Der Einzige auf der weiten Welt: Ein Menschenleben
Part 8
Die folgenden Tage waren Tage heißester Seelenkämpfe. Der Eindruck, den der Besuch meiner Mutter und der Brief Marielis hinterlassen hatten, rangen machtvoll gegen meine unselige Liebe zu Heri. Ich sah den Weg, der mich aus all meiner Pein hinausführen konnte; aber wenn in meiner Erinnerung die Stunde auftauchte, da Heri ihr Köpfchen an meine Brust gelehnt und mir mit süßschimmernden Augen ihre Lippen geboten hatte, dann versank all mein herber Stolz, mein besseres Wollen in einem Strom wahnsinniger Sehnsucht.

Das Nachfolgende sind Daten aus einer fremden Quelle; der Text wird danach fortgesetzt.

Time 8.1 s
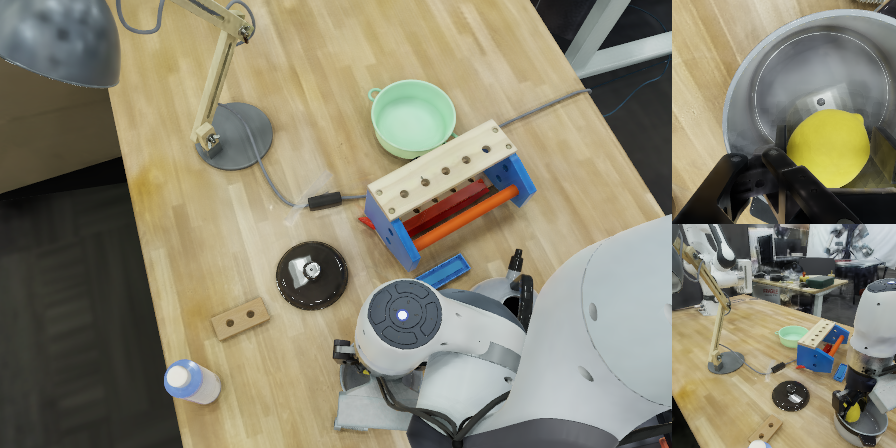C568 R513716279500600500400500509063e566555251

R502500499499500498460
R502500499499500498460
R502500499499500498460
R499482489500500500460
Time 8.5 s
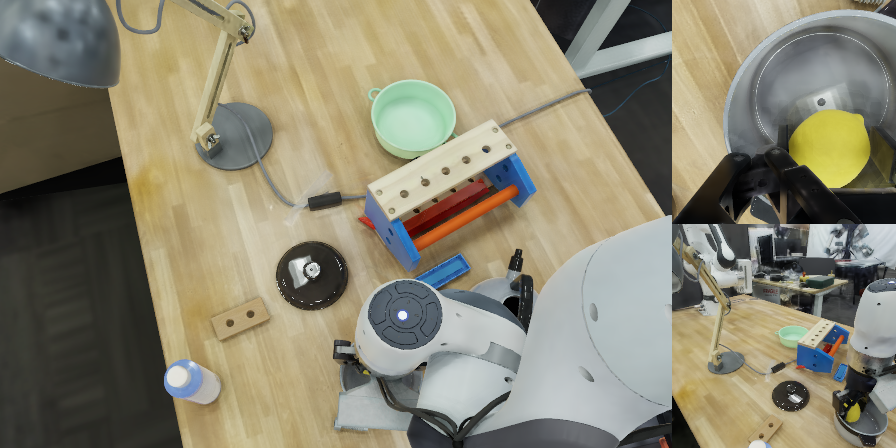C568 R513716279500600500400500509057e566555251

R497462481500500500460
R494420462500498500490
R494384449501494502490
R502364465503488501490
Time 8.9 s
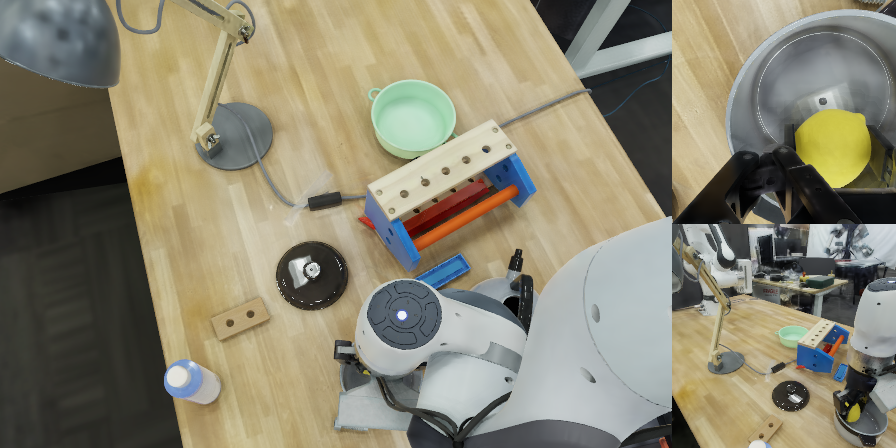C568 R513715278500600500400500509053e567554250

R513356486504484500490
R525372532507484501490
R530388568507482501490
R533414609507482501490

So war der erste Mai gekommen, an welchem Tage immer das erste Parkkonzert stattfand.
An diesem Tage erhielten auch wir Anstaltszöglinge immer die Erlaubnis, bis zum Abendessen ausgehen zu dürfen, und so konnten wir auch das Konzert anhören, das um fünf Uhr begann.
Es war ein herrlicher Abend. Die Bäume blühten über und über. An all den verschiedenen fremdländischen Sträuchern hingen Lasten von Blüten in allen Farben und in der weichen Luft lag ein wundersamer Duft.

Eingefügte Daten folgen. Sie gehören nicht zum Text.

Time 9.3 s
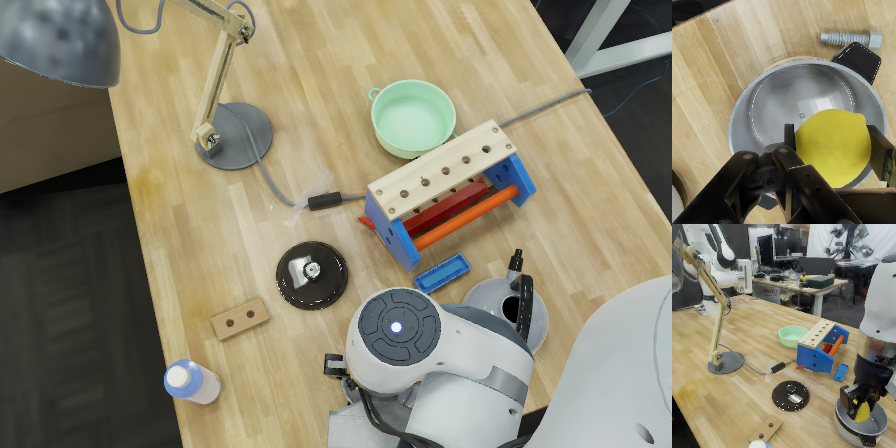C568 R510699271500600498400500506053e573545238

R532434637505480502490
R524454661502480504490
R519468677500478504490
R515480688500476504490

Die ganze vornehme Welt der Stadt wogte auf den glitzernden Kieswegen auf und ab, die Damen alle in neuen, duftigen Toiletten, Frühling auf den Hüten, Frühling in den Augen.
Und da kam auch Heri daher. Ein weißes, spitzenbesetztes Kleid umschloß ihre schlanke, biegsame Gestalt, ein meergrünes Band, das in breiter Schleife an der Seite herabfiel, war der einzige Schmuck des Kleides. Unter dem rosenumwundenen Hut fielen ihre dunklen Locken in freien Wellen hernieder und ihre unergründlichen Augen schimmerten und blitzten in die tiefsten Tiefen hinein. Wie eine Nixe so schön war sie. An ihrer Seite schritt der Oberleutnant, heiter auf sie einsprechend, und ich sah es ihm an, wie sehr er von dem Liebreiz der holden Mädchengestalt an seiner Seite begeistert war. Hinter den beiden schritt die Tante in eifrigem Gespräch mit einer etwa gleichaltrigen Dame, wahrscheinlich der Mutter des Oberleutnants.
Ich schlich von der Ferne hinter den vieren drein, und mein Herz schlug zum Zerspringen. Eifersucht, Haß, wildester Schmerz, das alles tobte in wilden Wirbeln durch meine Seele. Mir war’s, als müßte ich hinspringen und Heri von der Seite des Oberleutnants reißen und im nächsten Augenblicke hätte ich wieder am liebsten aufgeweint in namenlosem Schmerz. Und da hielt ich es endlich nicht mehr länger aus und ich eilte aus dem menschenwimmelnden Parke fort und hinaus in die Au, wo ich mich schluchzend wie ein Kind niederwarf. Und während von ferneher leise die wiegenden Klänge der Musik an mein Ohr drangen, weinte ich meinen Jammer in die junggrüne Frühlingserde hinein.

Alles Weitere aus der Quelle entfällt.